Позже, когда брат увлекся эстрадой и перепевал всех модных певцов того времени, наш герой сообразил, что песни то брат играет и без нот. Стал активно наблюдать, какими пальцами и на какие клавиши нужно нажать, чтобы извлечь из пианино нужный звук, как строятся аккорды.

Не сразу получалось, брал пластинки, слушал, подпевая, пока не выучит нехитрые мелодии типа «А у нас во дворе…», «А за окном, то дождь, то снег…», или про царевну Несмеяну. Затем, перебирая одним пальцем клавиши на фортепиано, находил тональность и голосил как мог.

Так постепенно стал играть двумя руками, понял, как строятся аккорды и «пел», копируя брата, песни Арно Бабаджаняна, Жана Татляна и Полада Бюль-Бюль оглы. Конечно же все это происходило, когда он оставался дома один, не считая отца, который днями сидел у себя в комнате, в наушниках, записывая и слушая свои стихи на магнитофоне, подаренном ему Казахским Обществом Слепых.

В то время был замечательный звуковой журнал с гибкими виниловыми пластинками («Кругозор»), брат их собирал. Помнится он слушал джазовые пьесы молодого Р. Паулса и пробовал их сыграть, но всегда получалось что-то другое, свое.

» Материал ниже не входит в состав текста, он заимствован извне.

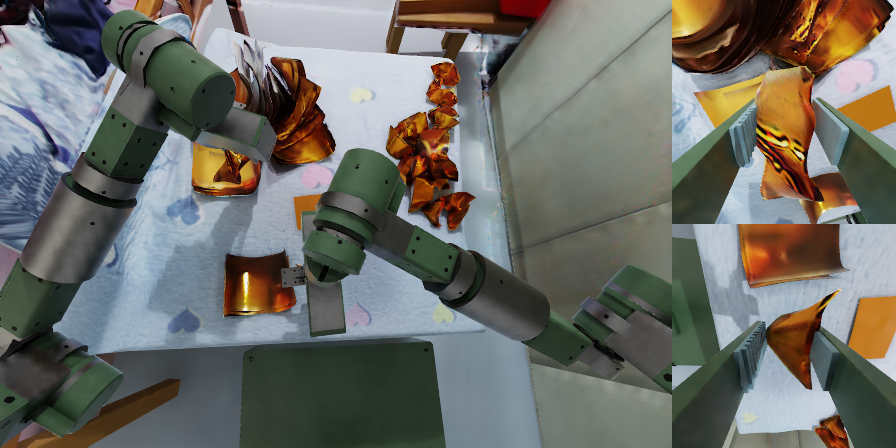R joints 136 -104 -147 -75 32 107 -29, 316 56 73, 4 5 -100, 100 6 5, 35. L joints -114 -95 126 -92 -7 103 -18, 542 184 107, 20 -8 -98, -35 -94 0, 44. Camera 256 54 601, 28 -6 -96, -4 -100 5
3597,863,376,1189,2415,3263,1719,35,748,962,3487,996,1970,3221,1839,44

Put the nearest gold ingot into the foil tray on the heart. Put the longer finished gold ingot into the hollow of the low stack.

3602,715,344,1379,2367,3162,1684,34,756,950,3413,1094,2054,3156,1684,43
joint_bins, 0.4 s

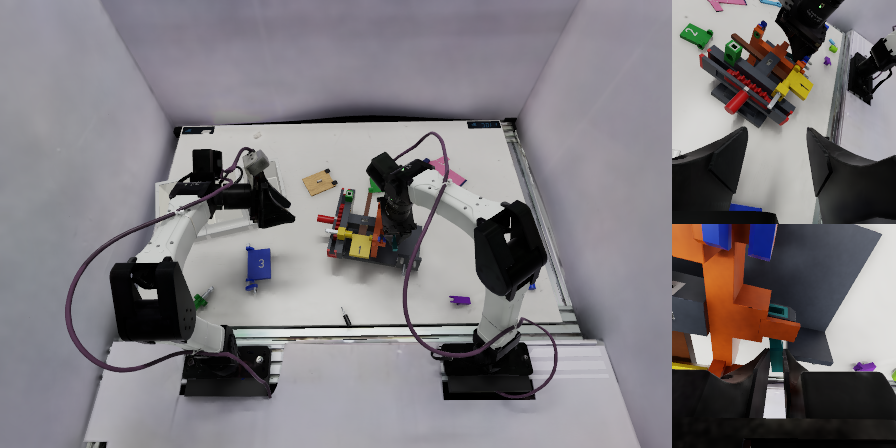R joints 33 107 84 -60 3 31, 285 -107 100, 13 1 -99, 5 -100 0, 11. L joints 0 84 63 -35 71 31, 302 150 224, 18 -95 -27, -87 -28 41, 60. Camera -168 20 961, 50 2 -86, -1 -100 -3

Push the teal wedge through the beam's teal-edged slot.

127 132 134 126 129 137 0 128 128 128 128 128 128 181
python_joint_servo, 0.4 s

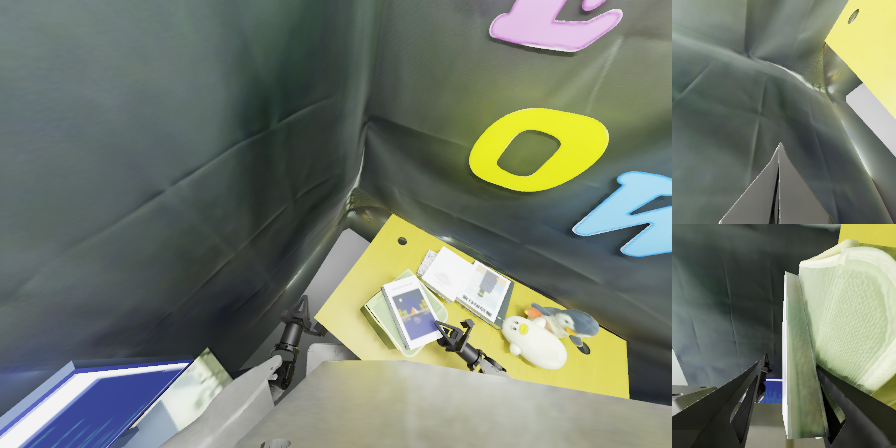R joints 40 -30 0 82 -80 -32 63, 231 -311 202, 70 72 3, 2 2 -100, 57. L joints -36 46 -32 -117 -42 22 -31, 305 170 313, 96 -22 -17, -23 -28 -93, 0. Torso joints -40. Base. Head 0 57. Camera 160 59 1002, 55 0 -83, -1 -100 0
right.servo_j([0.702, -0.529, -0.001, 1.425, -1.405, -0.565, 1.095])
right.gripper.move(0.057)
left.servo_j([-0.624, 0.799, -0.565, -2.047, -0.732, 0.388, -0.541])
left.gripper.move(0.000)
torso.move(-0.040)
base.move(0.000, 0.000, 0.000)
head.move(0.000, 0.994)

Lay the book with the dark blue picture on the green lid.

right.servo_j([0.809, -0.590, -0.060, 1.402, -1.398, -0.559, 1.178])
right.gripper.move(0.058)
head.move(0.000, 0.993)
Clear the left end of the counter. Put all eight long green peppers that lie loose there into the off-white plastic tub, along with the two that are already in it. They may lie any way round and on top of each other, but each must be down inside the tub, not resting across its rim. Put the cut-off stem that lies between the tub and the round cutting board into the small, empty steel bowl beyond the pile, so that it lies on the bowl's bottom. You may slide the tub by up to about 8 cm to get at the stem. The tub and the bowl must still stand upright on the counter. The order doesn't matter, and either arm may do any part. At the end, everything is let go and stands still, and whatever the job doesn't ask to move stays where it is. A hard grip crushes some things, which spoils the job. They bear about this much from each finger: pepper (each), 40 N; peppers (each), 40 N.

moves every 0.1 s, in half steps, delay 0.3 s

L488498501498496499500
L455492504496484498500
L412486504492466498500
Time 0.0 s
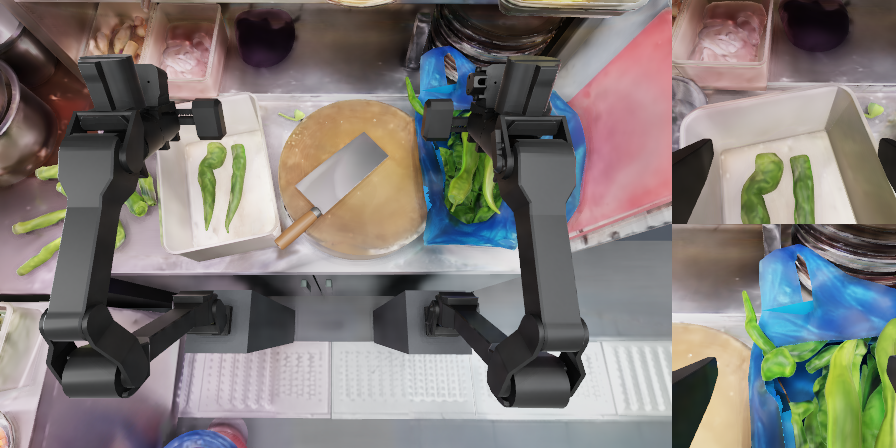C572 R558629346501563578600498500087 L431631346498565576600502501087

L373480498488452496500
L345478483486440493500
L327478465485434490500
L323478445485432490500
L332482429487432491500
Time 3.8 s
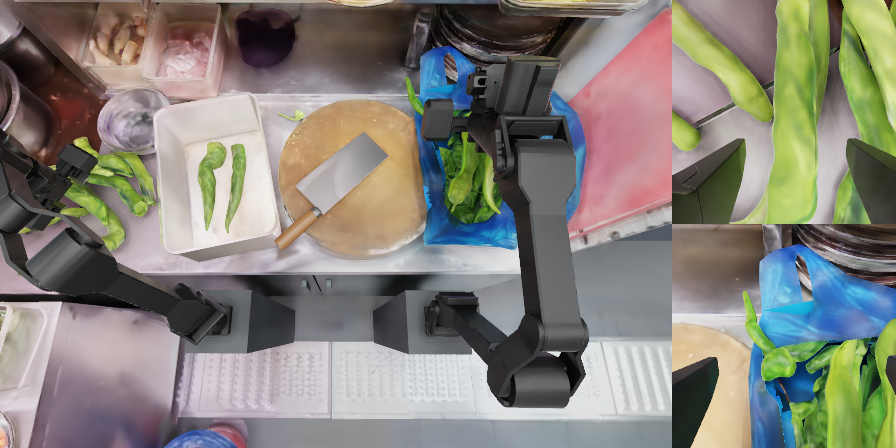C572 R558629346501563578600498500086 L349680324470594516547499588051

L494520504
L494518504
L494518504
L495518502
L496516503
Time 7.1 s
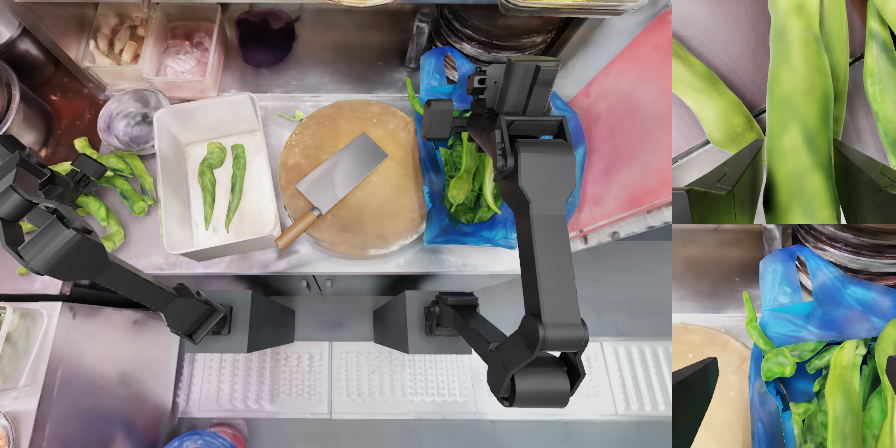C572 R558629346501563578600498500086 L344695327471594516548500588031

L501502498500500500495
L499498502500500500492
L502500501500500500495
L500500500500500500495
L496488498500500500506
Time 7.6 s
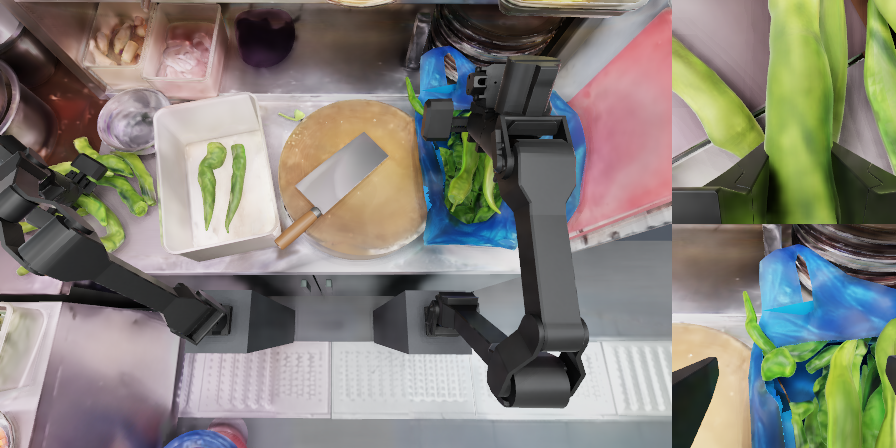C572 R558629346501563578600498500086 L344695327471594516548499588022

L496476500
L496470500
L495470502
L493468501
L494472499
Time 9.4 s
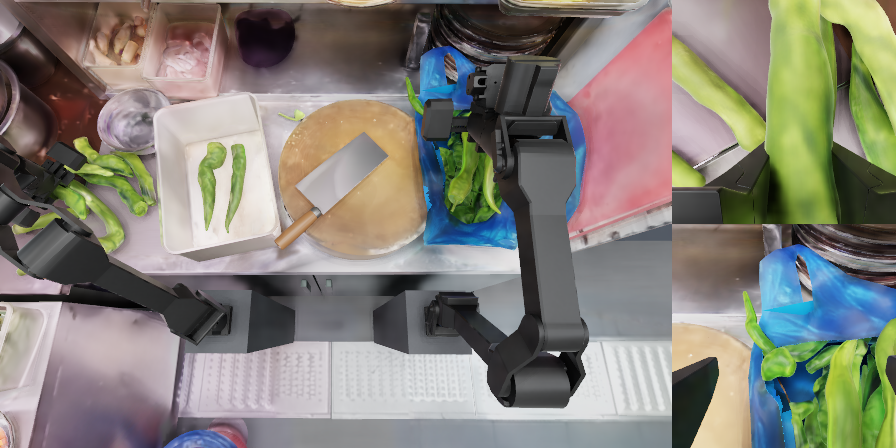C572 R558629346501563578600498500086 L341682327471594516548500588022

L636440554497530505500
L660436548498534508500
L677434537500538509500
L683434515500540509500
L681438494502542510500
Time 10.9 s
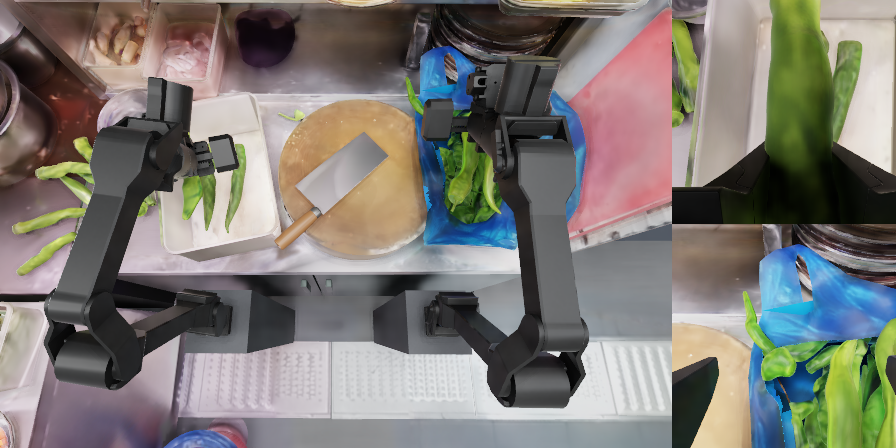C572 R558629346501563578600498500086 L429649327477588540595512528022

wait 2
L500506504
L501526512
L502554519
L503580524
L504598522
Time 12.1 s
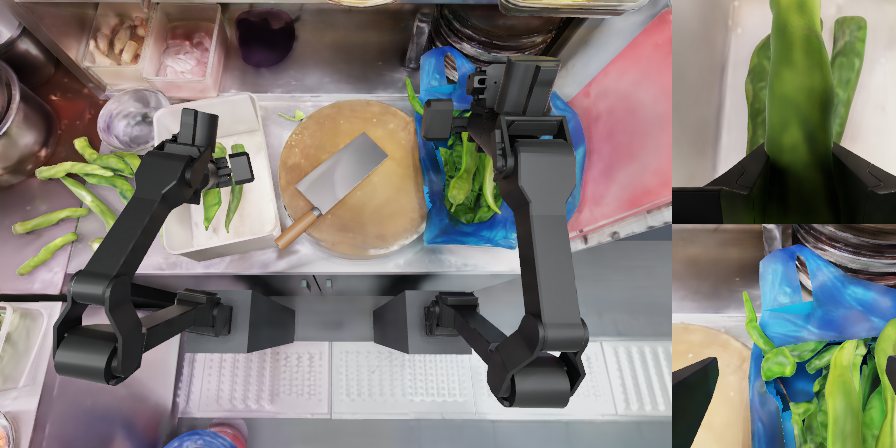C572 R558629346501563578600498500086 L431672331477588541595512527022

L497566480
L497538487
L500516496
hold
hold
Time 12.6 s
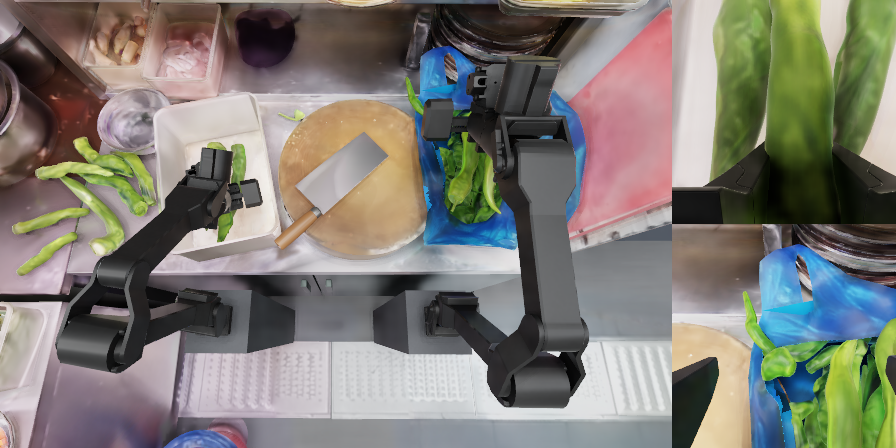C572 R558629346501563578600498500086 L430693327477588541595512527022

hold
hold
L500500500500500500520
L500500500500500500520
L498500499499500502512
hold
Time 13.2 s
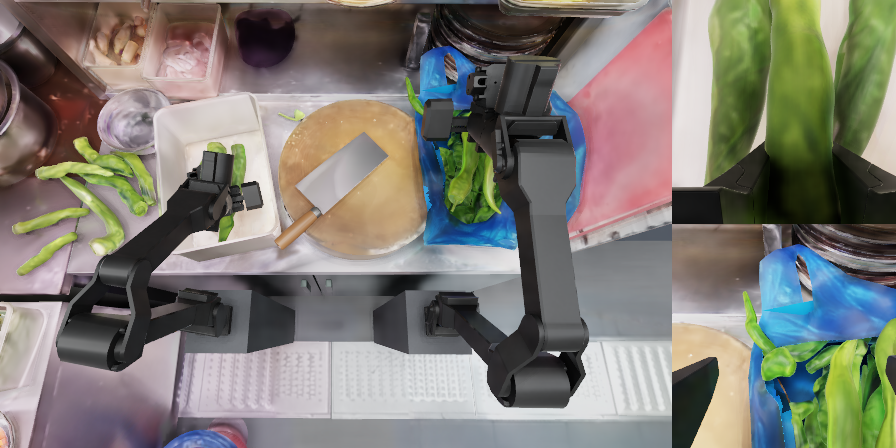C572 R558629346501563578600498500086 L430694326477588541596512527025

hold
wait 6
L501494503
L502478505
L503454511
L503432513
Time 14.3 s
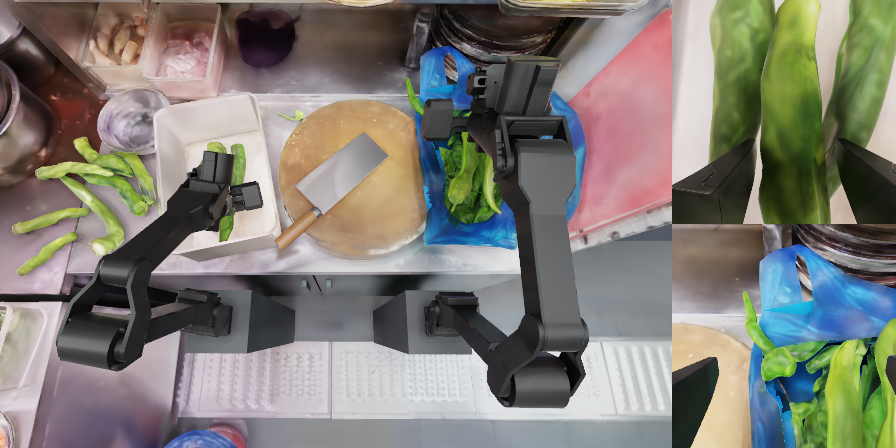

Так вот, в этом журнале 1966 года (номер он позабыл) была песня в исполнении М. Магомаева на стихи Р. Рождественского «Загадай желание». Так она нравилась младшему брату, и так ему не хватало голоса, чтобы самому спеть, что он уговорил старшего включить ее в свой репертуар. И не зря! Наверное, с этой песней, брат его – лирик, покорил не одну девчонку.

А вот от самого старшего брата, он почерпнул другое. Тот уже студент-заочник биофака, лаборант Центрально-Казахстанском Геологического Управления, летом выезжал «в поле». Ну, это экспедиции, вроде поиска месторождений или сбора образцов пород, составления геодезических карт местности.

А возвращаясь к осени, он рассказывал братьям романтические истории и разные байки о жизни геологов – всегда в пути, прокладывая новые маршруты, преодолевая трудности, с рюкзаком и киркой, с ночевкой в палатках, с тушенкой на обед, с беседами у костра и ночным прослушиванием транзистора «ВЭФ-Спидола», в общем, – суровая мужская романтика и ее вечная спутница гитара.

Сам то брат не играл, а вот его брутальные друзья – изрядно, после пары стаканчиков водки. Это были конечно: «Если друг оказался вдруг, и не друг, и не враг, а так…», и «Девушка из Нагасаки» В. Высоцкого, и колымская «Как шли мы по трапу на борт. В холодные мрачные трюмы.», и «Ты у меня одна» Ю. Визбора. Все это было вживую, с каким-то рванным нервом, в отличие приглаженной «романтики энтузиастов» со страниц журнала «Юность».

Было похоже, что он, все-таки, сумеет достойно выбраться из пьесы Теннесси Уильямса «Трамвай «Желание», и на ходу запрыгнуть в «Синий троллейбус» Булата Окуджавы.